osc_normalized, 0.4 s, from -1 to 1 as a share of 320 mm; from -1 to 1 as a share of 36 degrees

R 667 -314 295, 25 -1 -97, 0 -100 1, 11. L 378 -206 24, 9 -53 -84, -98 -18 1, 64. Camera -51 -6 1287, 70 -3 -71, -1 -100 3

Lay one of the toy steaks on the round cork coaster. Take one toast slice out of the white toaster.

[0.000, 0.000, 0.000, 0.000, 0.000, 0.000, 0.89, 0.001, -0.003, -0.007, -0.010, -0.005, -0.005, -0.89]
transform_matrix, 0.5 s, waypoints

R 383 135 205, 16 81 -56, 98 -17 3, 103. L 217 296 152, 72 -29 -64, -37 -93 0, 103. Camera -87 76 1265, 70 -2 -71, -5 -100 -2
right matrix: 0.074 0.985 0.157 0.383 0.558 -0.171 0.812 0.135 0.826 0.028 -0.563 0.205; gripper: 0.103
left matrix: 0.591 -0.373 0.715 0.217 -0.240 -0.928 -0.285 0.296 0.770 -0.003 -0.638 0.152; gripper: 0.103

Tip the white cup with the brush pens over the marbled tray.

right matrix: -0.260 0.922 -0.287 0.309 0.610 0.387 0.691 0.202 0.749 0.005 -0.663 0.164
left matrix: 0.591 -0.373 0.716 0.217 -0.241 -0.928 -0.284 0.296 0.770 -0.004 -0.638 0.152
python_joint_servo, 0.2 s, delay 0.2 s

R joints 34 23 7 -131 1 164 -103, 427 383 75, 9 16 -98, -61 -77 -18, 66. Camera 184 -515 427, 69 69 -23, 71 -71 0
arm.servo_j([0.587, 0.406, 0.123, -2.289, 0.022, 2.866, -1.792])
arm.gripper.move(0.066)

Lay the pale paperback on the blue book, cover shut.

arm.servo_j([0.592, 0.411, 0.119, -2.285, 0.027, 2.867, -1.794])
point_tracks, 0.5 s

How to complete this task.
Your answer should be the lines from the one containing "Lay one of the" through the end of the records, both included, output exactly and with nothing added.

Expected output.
Lay one of the toy steaks on the round cork coaster. Take one toast slice out of the white toaster.

[0.000, 0.000, 0.000, 0.000, 0.000, 0.000, 0.89, 0.001, -0.003, -0.007, -0.010, -0.005, -0.005, -0.89]
transform_matrix, 0.5 s, waypoints

R 383 135 205, 16 81 -56, 98 -17 3, 103. L 217 296 152, 72 -29 -64, -37 -93 0, 103. Camera -87 76 1265, 70 -2 -71, -5 -100 -2
right matrix: 0.074 0.985 0.157 0.383 0.558 -0.171 0.812 0.135 0.826 0.028 -0.563 0.205; gripper: 0.103
left matrix: 0.591 -0.373 0.715 0.217 -0.240 -0.928 -0.285 0.296 0.770 -0.003 -0.638 0.152; gripper: 0.103

Tip the white cup with the brush pens over the marbled tray.

right matrix: -0.260 0.922 -0.287 0.309 0.610 0.387 0.691 0.202 0.749 0.005 -0.663 0.164
left matrix: 0.591 -0.373 0.716 0.217 -0.241 -0.928 -0.284 0.296 0.770 -0.004 -0.638 0.152
python_joint_servo, 0.2 s, delay 0.2 s

R joints 34 23 7 -131 1 164 -103, 427 383 75, 9 16 -98, -61 -77 -18, 66. Camera 184 -515 427, 69 69 -23, 71 -71 0
arm.servo_j([0.587, 0.406, 0.123, -2.289, 0.022, 2.866, -1.792])
arm.gripper.move(0.066)

Lay the pale paperback on the blue book, cover shut.

arm.servo_j([0.592, 0.411, 0.119, -2.285, 0.027, 2.867, -1.794])
point_tracks, 0.5 s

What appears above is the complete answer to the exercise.